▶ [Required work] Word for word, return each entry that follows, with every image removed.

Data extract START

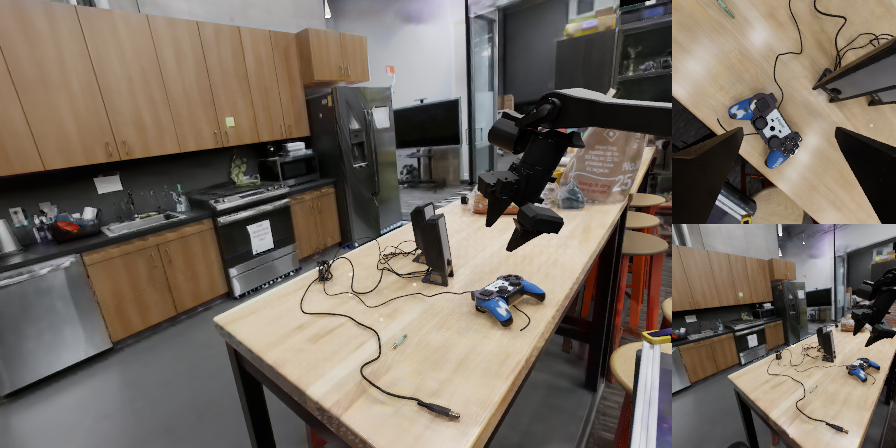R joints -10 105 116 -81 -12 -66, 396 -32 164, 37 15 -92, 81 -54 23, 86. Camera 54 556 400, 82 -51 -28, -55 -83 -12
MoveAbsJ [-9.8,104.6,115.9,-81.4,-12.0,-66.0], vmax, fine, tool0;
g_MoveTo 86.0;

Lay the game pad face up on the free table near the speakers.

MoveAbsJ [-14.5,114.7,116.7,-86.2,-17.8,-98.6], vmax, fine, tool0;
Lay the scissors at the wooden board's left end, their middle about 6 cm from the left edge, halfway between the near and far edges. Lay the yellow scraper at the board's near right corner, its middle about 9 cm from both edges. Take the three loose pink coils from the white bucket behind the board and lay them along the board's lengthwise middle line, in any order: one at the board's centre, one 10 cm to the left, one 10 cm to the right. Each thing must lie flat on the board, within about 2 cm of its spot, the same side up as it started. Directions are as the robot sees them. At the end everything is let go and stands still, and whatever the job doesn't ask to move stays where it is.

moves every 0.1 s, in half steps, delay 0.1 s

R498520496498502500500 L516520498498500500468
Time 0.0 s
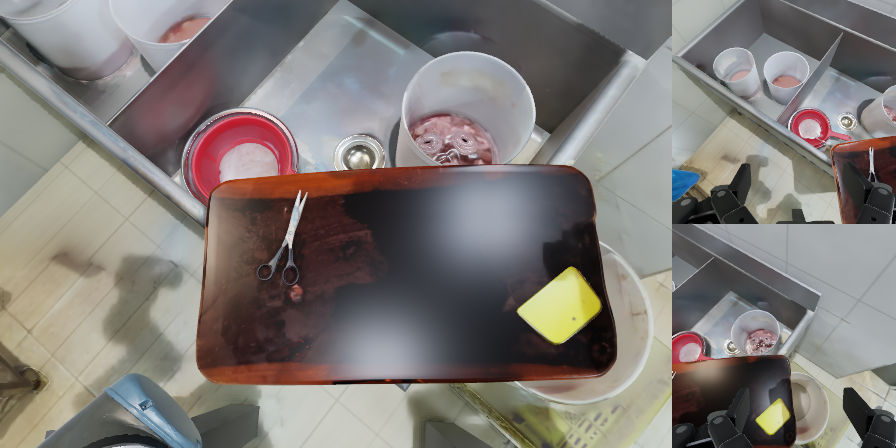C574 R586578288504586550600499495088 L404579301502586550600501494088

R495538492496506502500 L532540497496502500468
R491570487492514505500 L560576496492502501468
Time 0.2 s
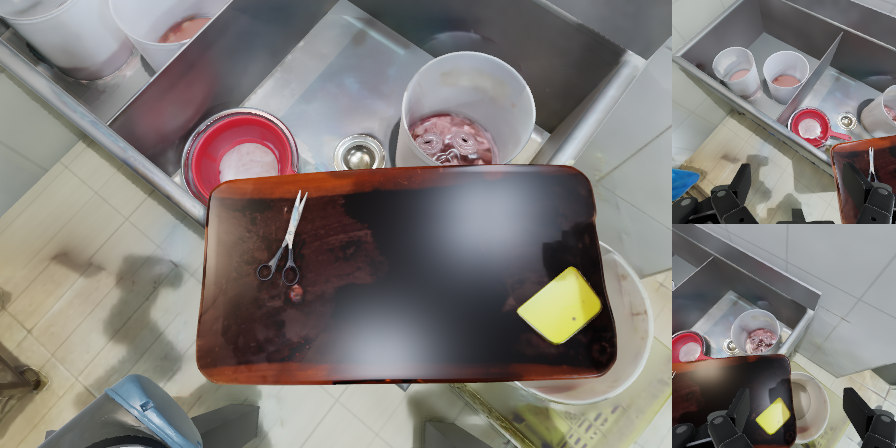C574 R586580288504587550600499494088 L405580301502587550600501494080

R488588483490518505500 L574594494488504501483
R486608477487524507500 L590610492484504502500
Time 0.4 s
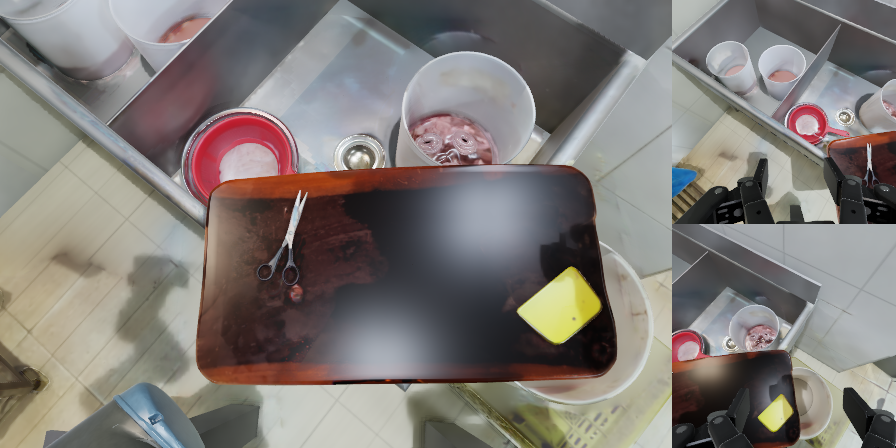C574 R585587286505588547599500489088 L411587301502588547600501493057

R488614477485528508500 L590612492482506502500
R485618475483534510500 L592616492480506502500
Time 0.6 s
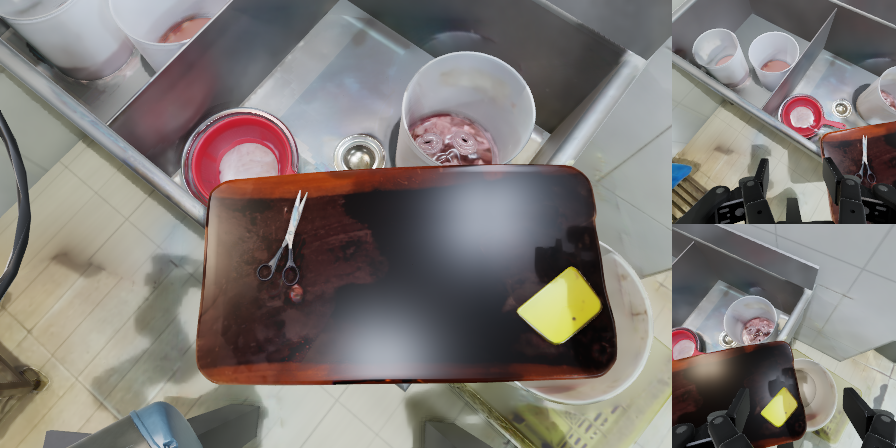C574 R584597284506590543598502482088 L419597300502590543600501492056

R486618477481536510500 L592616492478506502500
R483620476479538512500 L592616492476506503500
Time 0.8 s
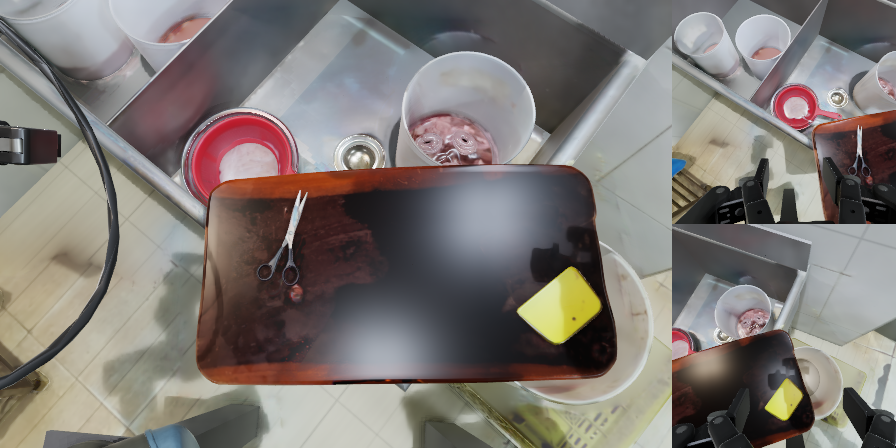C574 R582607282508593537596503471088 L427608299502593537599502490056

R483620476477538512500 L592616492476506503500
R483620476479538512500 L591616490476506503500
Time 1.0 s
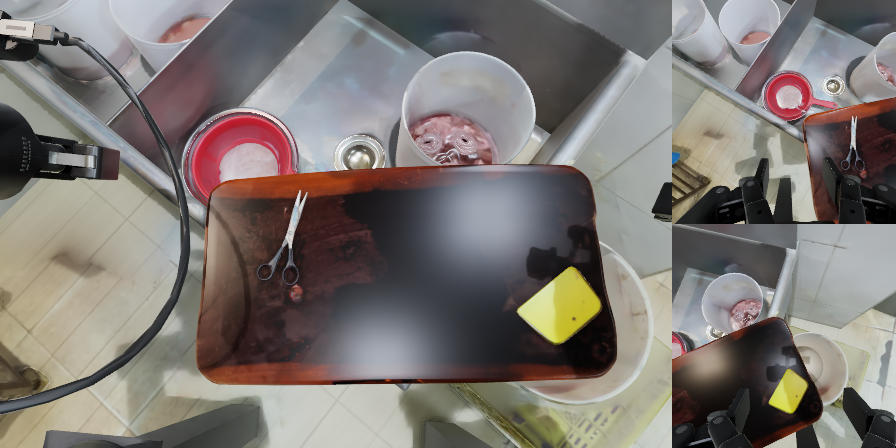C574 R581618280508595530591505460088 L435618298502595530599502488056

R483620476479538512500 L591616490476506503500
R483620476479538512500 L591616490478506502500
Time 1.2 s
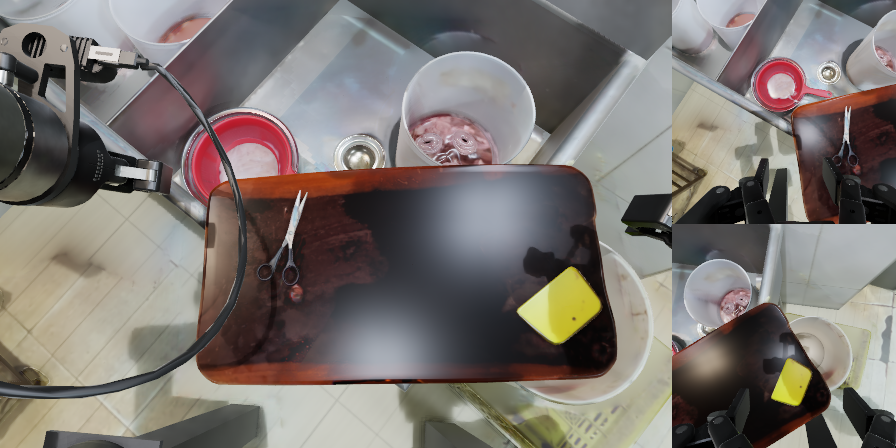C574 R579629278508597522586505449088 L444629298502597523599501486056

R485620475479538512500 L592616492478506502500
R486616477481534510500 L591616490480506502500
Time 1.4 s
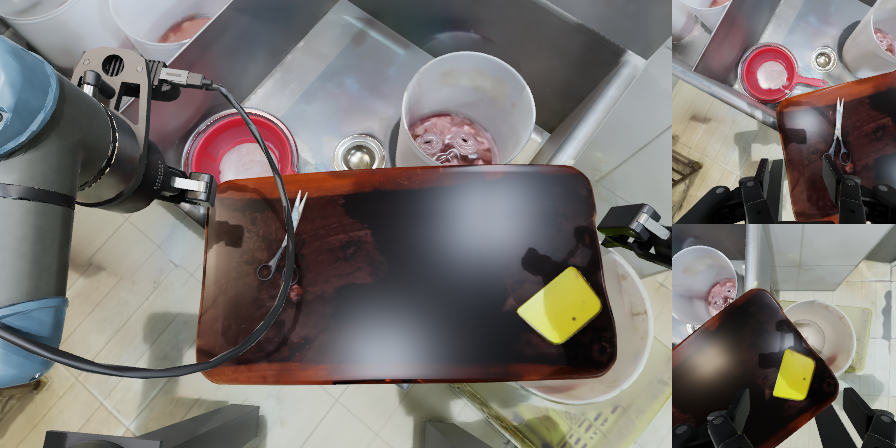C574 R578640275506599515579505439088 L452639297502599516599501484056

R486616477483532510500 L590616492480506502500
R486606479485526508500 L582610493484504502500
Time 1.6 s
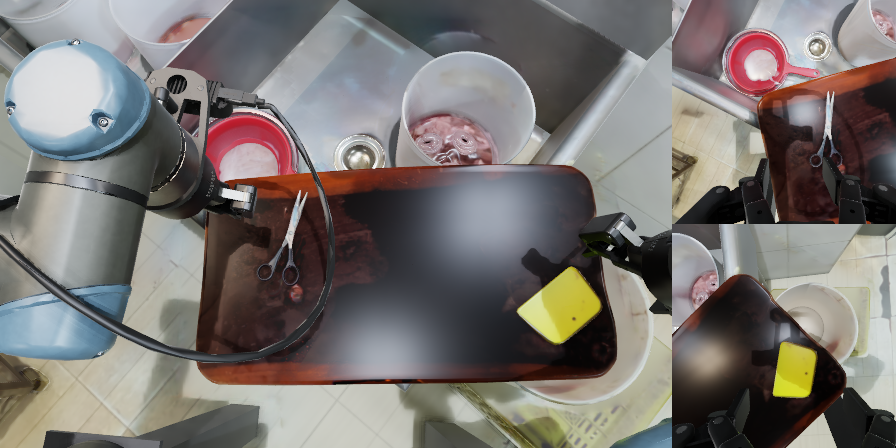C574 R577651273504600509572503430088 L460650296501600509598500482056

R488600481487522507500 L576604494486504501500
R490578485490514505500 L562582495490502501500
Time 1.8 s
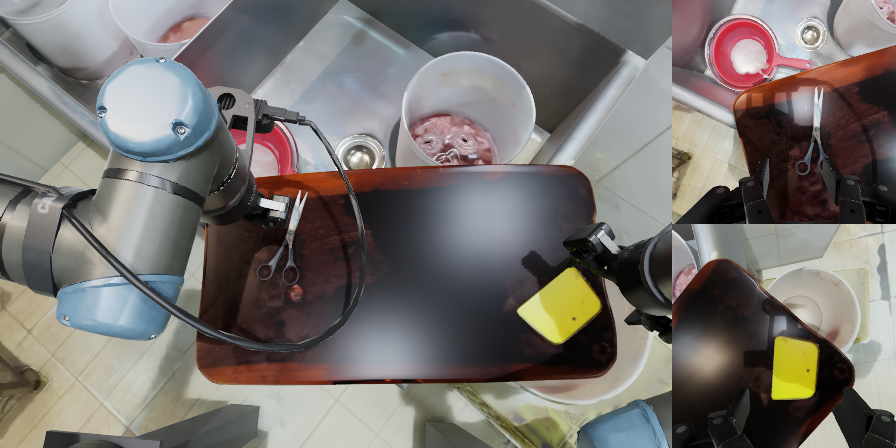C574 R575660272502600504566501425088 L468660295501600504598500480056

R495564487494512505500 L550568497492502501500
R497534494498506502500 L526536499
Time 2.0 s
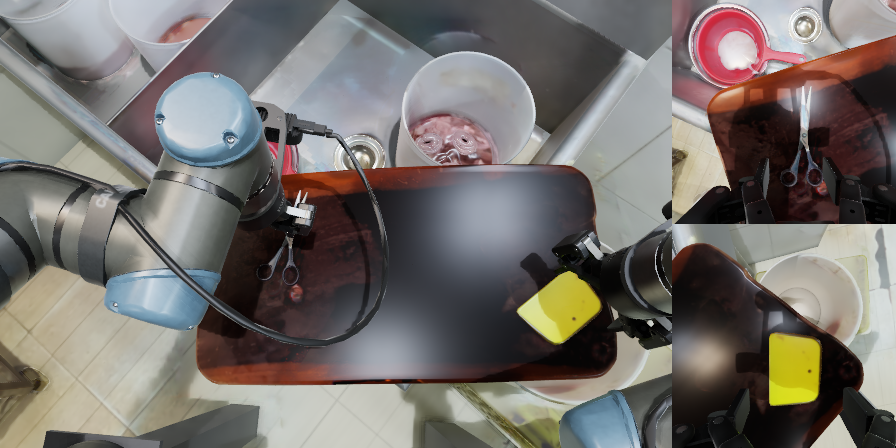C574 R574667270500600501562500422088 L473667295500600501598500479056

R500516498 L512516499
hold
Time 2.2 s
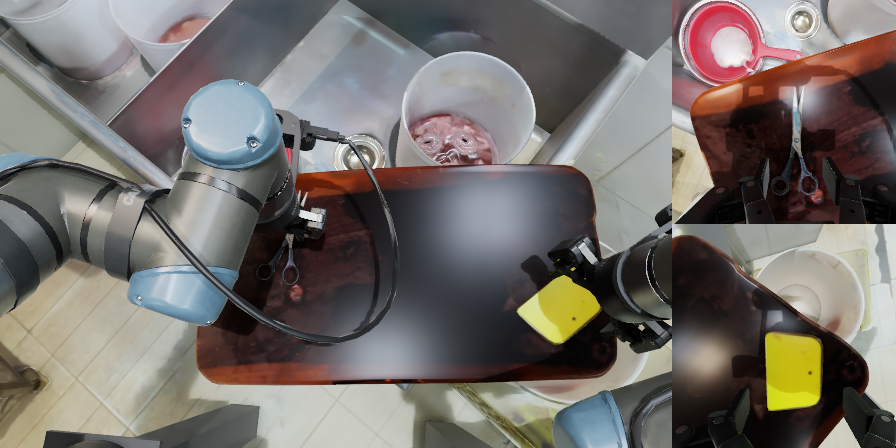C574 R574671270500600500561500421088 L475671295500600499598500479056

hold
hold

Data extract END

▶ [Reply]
R joints -10 105 116 -81 -12 -66, 396 -32 164, 37 15 -92, 81 -54 23, 86. Camera 54 556 400, 82 -51 -28, -55 -83 -12
MoveAbsJ [-9.8,104.6,115.9,-81.4,-12.0,-66.0], vmax, fine, tool0;
g_MoveTo 86.0;

Lay the game pad face up on the free table near the speakers.

MoveAbsJ [-14.5,114.7,116.7,-86.2,-17.8,-98.6], vmax, fine, tool0;
Lay the scissors at the wooden board's left end, their middle about 6 cm from the left edge, halfway between the near and far edges. Lay the yellow scraper at the board's near right corner, its middle about 9 cm from both edges. Take the three loose pink coils from the white bucket behind the board and lay them along the board's lengthwise middle line, in any order: one at the board's centre, one 10 cm to the left, one 10 cm to the right. Each thing must lie flat on the board, within about 2 cm of its spot, the same side up as it started. Directions are as the robot sees them. At the end everything is let go and stands still, and whatever the job doesn't ask to move stays where it is.

moves every 0.1 s, in half steps, delay 0.1 s

R498520496498502500500 L516520498498500500468
Time 0.0 s
C574 R586578288504586550600499495088 L404579301502586550600501494088

R495538492496506502500 L532540497496502500468
R491570487492514505500 L560576496492502501468
Time 0.2 s
C574 R586580288504587550600499494088 L405580301502587550600501494080

R488588483490518505500 L574594494488504501483
R486608477487524507500 L590610492484504502500
Time 0.4 s
C574 R585587286505588547599500489088 L411587301502588547600501493057

R488614477485528508500 L590612492482506502500
R485618475483534510500 L592616492480506502500
Time 0.6 s
C574 R584597284506590543598502482088 L419597300502590543600501492056

R486618477481536510500 L592616492478506502500
R483620476479538512500 L592616492476506503500
Time 0.8 s
C574 R582607282508593537596503471088 L427608299502593537599502490056

R483620476477538512500 L592616492476506503500
R483620476479538512500 L591616490476506503500
Time 1.0 s
C574 R581618280508595530591505460088 L435618298502595530599502488056

R483620476479538512500 L591616490476506503500
R483620476479538512500 L591616490478506502500
Time 1.2 s
C574 R579629278508597522586505449088 L444629298502597523599501486056

R485620475479538512500 L592616492478506502500
R486616477481534510500 L591616490480506502500
Time 1.4 s
C574 R578640275506599515579505439088 L452639297502599516599501484056

R486616477483532510500 L590616492480506502500
R486606479485526508500 L582610493484504502500
Time 1.6 s
C574 R577651273504600509572503430088 L460650296501600509598500482056

R488600481487522507500 L576604494486504501500
R490578485490514505500 L562582495490502501500
Time 1.8 s
C574 R575660272502600504566501425088 L468660295501600504598500480056

R495564487494512505500 L550568497492502501500
R497534494498506502500 L526536499
Time 2.0 s
C574 R574667270500600501562500422088 L473667295500600501598500479056

R500516498 L512516499
hold
Time 2.2 s
C574 R574671270500600500561500421088 L475671295500600499598500479056

hold
hold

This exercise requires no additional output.